經過模擬分析之後，發現GaAs薄膜之硬度與楊氏係數會隨著薄膜厚度的增加而降低；隨著壓痕深度的加深而變大，意即基板效應會隨著薄膜厚度增加而減小；隨著壓痕深度加深而變大，估計薄膜厚度須達奈米壓痕深度的10倍以上才能消除基板效應，隨後本文利用King的理論求得較接近薄膜真實的楊氏係數。而壓痕過程中薄膜由彈性變形轉變成塑性變形的Pop-in現象，在力量位移曲線中均能清楚的呈現出來。此外本文也在兩材料的介面處發現部分因差排而導致的滑移線，呈現出與現實相同的物理現象。

The layered heterostructure constructed by Si substrate and GaAs film can combine the benefits of electronic and optical components in one unit. But this heterostructure produces a large number of defects within the component indirectly. These defects often reduce the quality and optoelectronic efficiency of GaAs film seriously. So the measurement of GaAs film’s mechanical properties plays an important rule. This paper investigates the deformation and phase transformation behavior of GaAs/Si layered heterostructures under nanoindentation by using Molecular Dynamics (MD) to discuss the mechanical properties of GaAs film.

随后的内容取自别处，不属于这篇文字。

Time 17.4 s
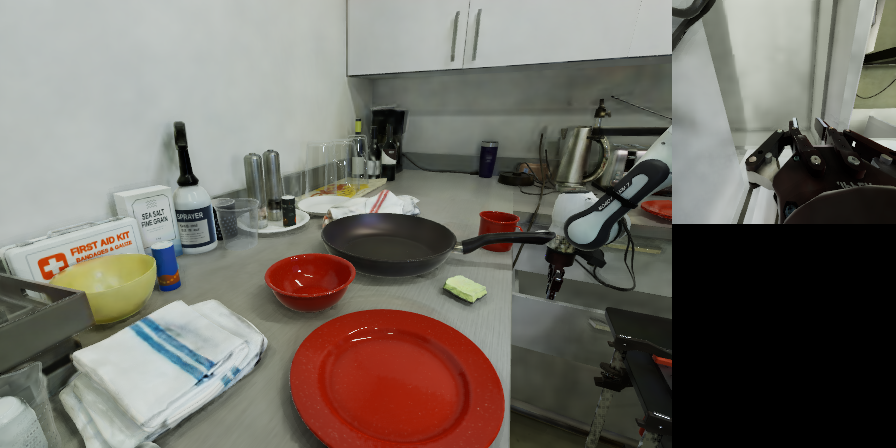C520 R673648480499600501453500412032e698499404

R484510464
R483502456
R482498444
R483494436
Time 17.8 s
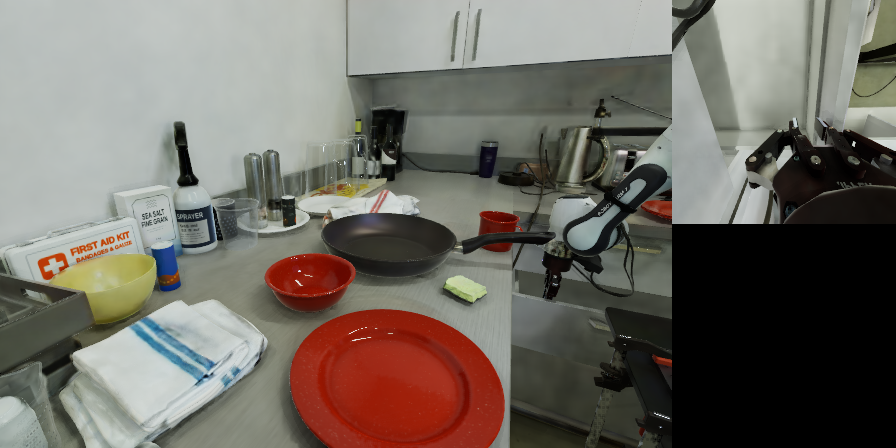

After the analysis, we can obtain that the hardness and Young’s modulus of GaAs film decrease with the thickness of GaAs film and increase with the indentation-depth. In other words, the effect of substrate decreases with the thickness of GaAs film and increases with the indentation-depth. We conclude that the effect of substrate will be reduced when the thickness of GaAs film becomes ten times greater than the indentation-depth. Then we introduce King’s analysis to estimate the true Young’s modulus of GaAs film and finally obtain approximate results. Besides, during indentation process, the force-displacement curve reveals the pop-in event clearly which corresponds to the elastic-to-plastic transition within GaAs film. Furthermore, we are able to observe dozens of slip lines caused by dislocation near the material interface which is familiar to the physic phenomena in the real case.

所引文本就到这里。